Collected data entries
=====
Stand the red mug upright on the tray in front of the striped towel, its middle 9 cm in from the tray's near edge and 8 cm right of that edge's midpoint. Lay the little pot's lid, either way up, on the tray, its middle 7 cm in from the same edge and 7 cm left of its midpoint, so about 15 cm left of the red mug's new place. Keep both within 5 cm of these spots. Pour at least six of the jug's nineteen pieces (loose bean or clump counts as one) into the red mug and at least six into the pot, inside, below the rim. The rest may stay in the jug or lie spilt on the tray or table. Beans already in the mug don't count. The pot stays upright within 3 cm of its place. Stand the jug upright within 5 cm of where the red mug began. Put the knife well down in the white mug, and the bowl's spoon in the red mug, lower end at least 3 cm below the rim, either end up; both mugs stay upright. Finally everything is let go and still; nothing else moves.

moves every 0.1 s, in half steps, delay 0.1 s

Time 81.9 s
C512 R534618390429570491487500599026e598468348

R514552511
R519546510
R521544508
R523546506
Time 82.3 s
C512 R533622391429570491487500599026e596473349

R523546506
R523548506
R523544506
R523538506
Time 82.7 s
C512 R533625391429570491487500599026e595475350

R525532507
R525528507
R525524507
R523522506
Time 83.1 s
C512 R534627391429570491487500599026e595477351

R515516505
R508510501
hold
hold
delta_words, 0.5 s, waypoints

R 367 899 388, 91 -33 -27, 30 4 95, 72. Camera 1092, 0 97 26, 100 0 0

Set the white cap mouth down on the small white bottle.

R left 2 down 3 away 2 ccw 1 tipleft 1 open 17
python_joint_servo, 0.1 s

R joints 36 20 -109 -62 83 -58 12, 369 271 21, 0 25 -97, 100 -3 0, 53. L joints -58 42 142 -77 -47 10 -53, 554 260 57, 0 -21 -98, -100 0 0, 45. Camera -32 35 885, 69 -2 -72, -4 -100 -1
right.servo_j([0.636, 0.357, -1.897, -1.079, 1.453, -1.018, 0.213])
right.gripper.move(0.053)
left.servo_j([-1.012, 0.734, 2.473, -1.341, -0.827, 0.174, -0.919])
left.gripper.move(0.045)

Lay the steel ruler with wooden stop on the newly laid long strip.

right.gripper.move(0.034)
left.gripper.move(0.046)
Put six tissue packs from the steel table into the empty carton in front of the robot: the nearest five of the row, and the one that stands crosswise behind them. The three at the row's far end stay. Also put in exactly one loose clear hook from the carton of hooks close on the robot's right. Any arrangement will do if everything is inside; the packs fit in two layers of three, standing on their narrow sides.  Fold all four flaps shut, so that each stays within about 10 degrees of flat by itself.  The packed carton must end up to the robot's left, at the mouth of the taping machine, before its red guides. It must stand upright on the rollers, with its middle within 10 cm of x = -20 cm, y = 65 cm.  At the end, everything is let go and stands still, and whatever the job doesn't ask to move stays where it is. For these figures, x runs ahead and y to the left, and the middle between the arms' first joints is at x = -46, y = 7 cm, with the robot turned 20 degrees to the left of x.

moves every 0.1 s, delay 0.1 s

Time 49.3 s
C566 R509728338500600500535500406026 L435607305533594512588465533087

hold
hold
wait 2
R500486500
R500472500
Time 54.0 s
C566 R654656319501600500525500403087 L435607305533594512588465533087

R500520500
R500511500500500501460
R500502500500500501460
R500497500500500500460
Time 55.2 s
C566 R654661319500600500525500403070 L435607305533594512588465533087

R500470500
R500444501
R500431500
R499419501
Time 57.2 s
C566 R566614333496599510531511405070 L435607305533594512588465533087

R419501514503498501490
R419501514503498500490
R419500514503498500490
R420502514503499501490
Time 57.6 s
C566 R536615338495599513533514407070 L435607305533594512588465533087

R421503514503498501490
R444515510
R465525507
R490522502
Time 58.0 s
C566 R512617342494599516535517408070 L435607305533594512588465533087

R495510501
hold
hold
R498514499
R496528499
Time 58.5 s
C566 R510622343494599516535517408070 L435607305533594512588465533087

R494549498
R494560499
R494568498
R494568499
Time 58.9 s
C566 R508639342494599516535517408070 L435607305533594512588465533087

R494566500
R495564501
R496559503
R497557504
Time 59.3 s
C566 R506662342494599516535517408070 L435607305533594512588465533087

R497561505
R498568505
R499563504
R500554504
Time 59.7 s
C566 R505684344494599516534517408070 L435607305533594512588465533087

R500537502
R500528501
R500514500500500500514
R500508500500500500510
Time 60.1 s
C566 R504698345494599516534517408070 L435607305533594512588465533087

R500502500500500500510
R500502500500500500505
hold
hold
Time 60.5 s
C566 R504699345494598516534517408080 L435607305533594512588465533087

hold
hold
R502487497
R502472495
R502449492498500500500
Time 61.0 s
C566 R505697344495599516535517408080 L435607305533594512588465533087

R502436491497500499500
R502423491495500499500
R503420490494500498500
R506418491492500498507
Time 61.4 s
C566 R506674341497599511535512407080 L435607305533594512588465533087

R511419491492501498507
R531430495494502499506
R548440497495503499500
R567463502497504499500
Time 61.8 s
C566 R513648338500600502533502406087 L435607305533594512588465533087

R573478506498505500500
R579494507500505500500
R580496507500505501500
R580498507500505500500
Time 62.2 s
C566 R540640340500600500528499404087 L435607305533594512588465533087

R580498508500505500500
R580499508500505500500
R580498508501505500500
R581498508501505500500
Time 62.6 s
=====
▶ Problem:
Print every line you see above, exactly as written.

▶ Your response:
Stand the red mug upright on the tray in front of the striped towel, its middle 9 cm in from the tray's near edge and 8 cm right of that edge's midpoint. Lay the little pot's lid, either way up, on the tray, its middle 7 cm in from the same edge and 7 cm left of its midpoint, so about 15 cm left of the red mug's new place. Keep both within 5 cm of these spots. Pour at least six of the jug's nineteen pieces (loose bean or clump counts as one) into the red mug and at least six into the pot, inside, below the rim. The rest may stay in the jug or lie spilt on the tray or table. Beans already in the mug don't count. The pot stays upright within 3 cm of its place. Stand the jug upright within 5 cm of where the red mug began. Put the knife well down in the white mug, and the bowl's spoon in the red mug, lower end at least 3 cm below the rim, either end up; both mugs stay upright. Finally everything is let go and still; nothing else moves.

moves every 0.1 s, in half steps, delay 0.1 s

Time 81.9 s
C512 R534618390429570491487500599026e598468348

R514552511
R519546510
R521544508
R523546506
Time 82.3 s
C512 R533622391429570491487500599026e596473349

R523546506
R523548506
R523544506
R523538506
Time 82.7 s
C512 R533625391429570491487500599026e595475350

R525532507
R525528507
R525524507
R523522506
Time 83.1 s
C512 R534627391429570491487500599026e595477351

R515516505
R508510501
hold
hold
delta_words, 0.5 s, waypoints

R 367 899 388, 91 -33 -27, 30 4 95, 72. Camera 1092, 0 97 26, 100 0 0

Set the white cap mouth down on the small white bottle.

R left 2 down 3 away 2 ccw 1 tipleft 1 open 17
python_joint_servo, 0.1 s

R joints 36 20 -109 -62 83 -58 12, 369 271 21, 0 25 -97, 100 -3 0, 53. L joints -58 42 142 -77 -47 10 -53, 554 260 57, 0 -21 -98, -100 0 0, 45. Camera -32 35 885, 69 -2 -72, -4 -100 -1
right.servo_j([0.636, 0.357, -1.897, -1.079, 1.453, -1.018, 0.213])
right.gripper.move(0.053)
left.servo_j([-1.012, 0.734, 2.473, -1.341, -0.827, 0.174, -0.919])
left.gripper.move(0.045)

Lay the steel ruler with wooden stop on the newly laid long strip.

right.gripper.move(0.034)
left.gripper.move(0.046)
Put six tissue packs from the steel table into the empty carton in front of the robot: the nearest five of the row, and the one that stands crosswise behind them. The three at the row's far end stay. Also put in exactly one loose clear hook from the carton of hooks close on the robot's right. Any arrangement will do if everything is inside; the packs fit in two layers of three, standing on their narrow sides.  Fold all four flaps shut, so that each stays within about 10 degrees of flat by itself.  The packed carton must end up to the robot's left, at the mouth of the taping machine, before its red guides. It must stand upright on the rollers, with its middle within 10 cm of x = -20 cm, y = 65 cm.  At the end, everything is let go and stands still, and whatever the job doesn't ask to move stays where it is. For these figures, x runs ahead and y to the left, and the middle between the arms' first joints is at x = -46, y = 7 cm, with the robot turned 20 degrees to the left of x.

moves every 0.1 s, delay 0.1 s

Time 49.3 s
C566 R509728338500600500535500406026 L435607305533594512588465533087

hold
hold
wait 2
R500486500
R500472500
Time 54.0 s
C566 R654656319501600500525500403087 L435607305533594512588465533087

R500520500
R500511500500500501460
R500502500500500501460
R500497500500500500460
Time 55.2 s
C566 R654661319500600500525500403070 L435607305533594512588465533087

R500470500
R500444501
R500431500
R499419501
Time 57.2 s
C566 R566614333496599510531511405070 L435607305533594512588465533087

R419501514503498501490
R419501514503498500490
R419500514503498500490
R420502514503499501490
Time 57.6 s
C566 R536615338495599513533514407070 L435607305533594512588465533087

R421503514503498501490
R444515510
R465525507
R490522502
Time 58.0 s
C566 R512617342494599516535517408070 L435607305533594512588465533087

R495510501
hold
hold
R498514499
R496528499
Time 58.5 s
C566 R510622343494599516535517408070 L435607305533594512588465533087

R494549498
R494560499
R494568498
R494568499
Time 58.9 s
C566 R508639342494599516535517408070 L435607305533594512588465533087

R494566500
R495564501
R496559503
R497557504
Time 59.3 s
C566 R506662342494599516535517408070 L435607305533594512588465533087

R497561505
R498568505
R499563504
R500554504
Time 59.7 s
C566 R505684344494599516534517408070 L435607305533594512588465533087

R500537502
R500528501
R500514500500500500514
R500508500500500500510
Time 60.1 s
C566 R504698345494599516534517408070 L435607305533594512588465533087

R500502500500500500510
R500502500500500500505
hold
hold
Time 60.5 s
C566 R504699345494598516534517408080 L435607305533594512588465533087

hold
hold
R502487497
R502472495
R502449492498500500500
Time 61.0 s
C566 R505697344495599516535517408080 L435607305533594512588465533087

R502436491497500499500
R502423491495500499500
R503420490494500498500
R506418491492500498507
Time 61.4 s
C566 R506674341497599511535512407080 L435607305533594512588465533087

R511419491492501498507
R531430495494502499506
R548440497495503499500
R567463502497504499500
Time 61.8 s
C566 R513648338500600502533502406087 L435607305533594512588465533087

R573478506498505500500
R579494507500505500500
R580496507500505501500
R580498507500505500500
Time 62.2 s
C566 R540640340500600500528499404087 L435607305533594512588465533087

R580498508500505500500
R580499508500505500500
R580498508501505500500
R581498508501505500500
Time 62.6 s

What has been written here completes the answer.